ModSecurity is a potent web app layer firewall for Apache web servers. It monitors the whole HTTP traffic to a website without affecting its operation and in case it detects an intrusion attempt, it prevents it. The firewall also maintains a more detailed log for the website visitors than any web server does, so you'll manage to keep an eye on what is happening with your sites a lot better than if you rely simply on conventional logs. ModSecurity works with security rules based on which it prevents attacks. For example, it detects whether someone is trying to log in to the admin area of a particular script multiple times or if a request is sent to execute a file with a specific command. In these cases these attempts set off the corresponding rules and the firewall program blocks the attempts in real time, and then records comprehensive information about them in its logs. ModSecurity is among the best software firewalls on the market and it can easily protect your web applications against a huge number of threats and vulnerabilities, especially if you don’t update them or their plugins often.
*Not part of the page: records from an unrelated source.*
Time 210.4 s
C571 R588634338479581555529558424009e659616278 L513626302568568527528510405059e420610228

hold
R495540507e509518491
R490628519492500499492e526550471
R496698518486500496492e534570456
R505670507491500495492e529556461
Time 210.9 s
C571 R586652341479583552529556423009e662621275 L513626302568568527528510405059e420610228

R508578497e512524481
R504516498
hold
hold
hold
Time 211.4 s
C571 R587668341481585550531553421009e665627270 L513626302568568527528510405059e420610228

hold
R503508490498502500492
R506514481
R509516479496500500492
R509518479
ModSecurity in Web Hosting

ModSecurity comes standard with all web hosting plans which we offer and it'll be switched on automatically for any domain or subdomain which you add/create in your Hepsia hosting CP. The firewall has 3 different modes, so you could activate and disable it with a mouse click or set it to detection mode, so it shall maintain a log of all attacks, but it shall not do anything to stop them. The log for any of your sites shall contain detailed information including the nature of the attack, where it came from, what action was taken by ModSecurity, and so forth. The firewall rules which we use are regularly updated and consist of both commercial ones we get from a third-party security firm and custom ones our system administrators include in the event that they detect a new kind of attacks. That way, the websites which you host here shall be much more protected without any action required on your end.
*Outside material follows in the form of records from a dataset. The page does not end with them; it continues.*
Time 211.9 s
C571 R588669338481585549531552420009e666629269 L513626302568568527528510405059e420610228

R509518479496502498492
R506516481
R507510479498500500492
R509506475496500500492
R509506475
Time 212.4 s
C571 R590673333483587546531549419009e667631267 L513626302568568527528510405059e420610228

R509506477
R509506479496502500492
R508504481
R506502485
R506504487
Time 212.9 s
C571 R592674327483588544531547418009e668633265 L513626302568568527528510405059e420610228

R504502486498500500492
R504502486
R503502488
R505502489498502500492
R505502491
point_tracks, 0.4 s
ModSecurity in Dedicated Servers

All our dedicated servers that are set up with the Hepsia hosting CP include ModSecurity, so any app which you upload or install shall be protected from the very beginning and you'll not have to bother about common attacks or vulnerabilities. An independent section in Hepsia will permit you to start or stop the firewall for each domain or subdomain, or switch on a detection mode so that it records details about intrusions, but does not take actions to stop them. What you'll find in the logs shall enable you to to secure your sites better - the IP address an attack originated from, what website was attacked and exactly how, what ModSecurity rule was triggered, and so forth. With this information, you can see whether a site needs an update, if you should block IPs from accessing your server, and so forth. Aside from the third-party commercial security rules for ModSecurity that we use, our administrators include custom ones as well when they discover a new threat that is not yet included in the commercial bundle.